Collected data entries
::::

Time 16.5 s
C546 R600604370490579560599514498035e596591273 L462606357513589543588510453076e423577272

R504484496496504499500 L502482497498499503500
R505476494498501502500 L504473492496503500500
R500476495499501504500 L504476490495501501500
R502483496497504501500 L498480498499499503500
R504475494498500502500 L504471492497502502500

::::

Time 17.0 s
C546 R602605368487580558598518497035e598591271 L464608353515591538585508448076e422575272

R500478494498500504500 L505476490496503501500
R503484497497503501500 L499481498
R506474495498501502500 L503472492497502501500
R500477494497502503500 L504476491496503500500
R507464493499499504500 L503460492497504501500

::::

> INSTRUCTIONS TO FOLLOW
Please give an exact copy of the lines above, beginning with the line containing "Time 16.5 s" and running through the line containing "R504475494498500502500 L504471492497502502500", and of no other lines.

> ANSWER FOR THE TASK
Time 16.5 s
C546 R600604370490579560599514498035e596591273 L462606357513589543588510453076e423577272

R504484496496504499500 L502482497498499503500
R505476494498501502500 L504473492496503500500
R500476495499501504500 L504476490495501501500
R502483496497504501500 L498480498499499503500
R504475494498500502500 L504471492497502502500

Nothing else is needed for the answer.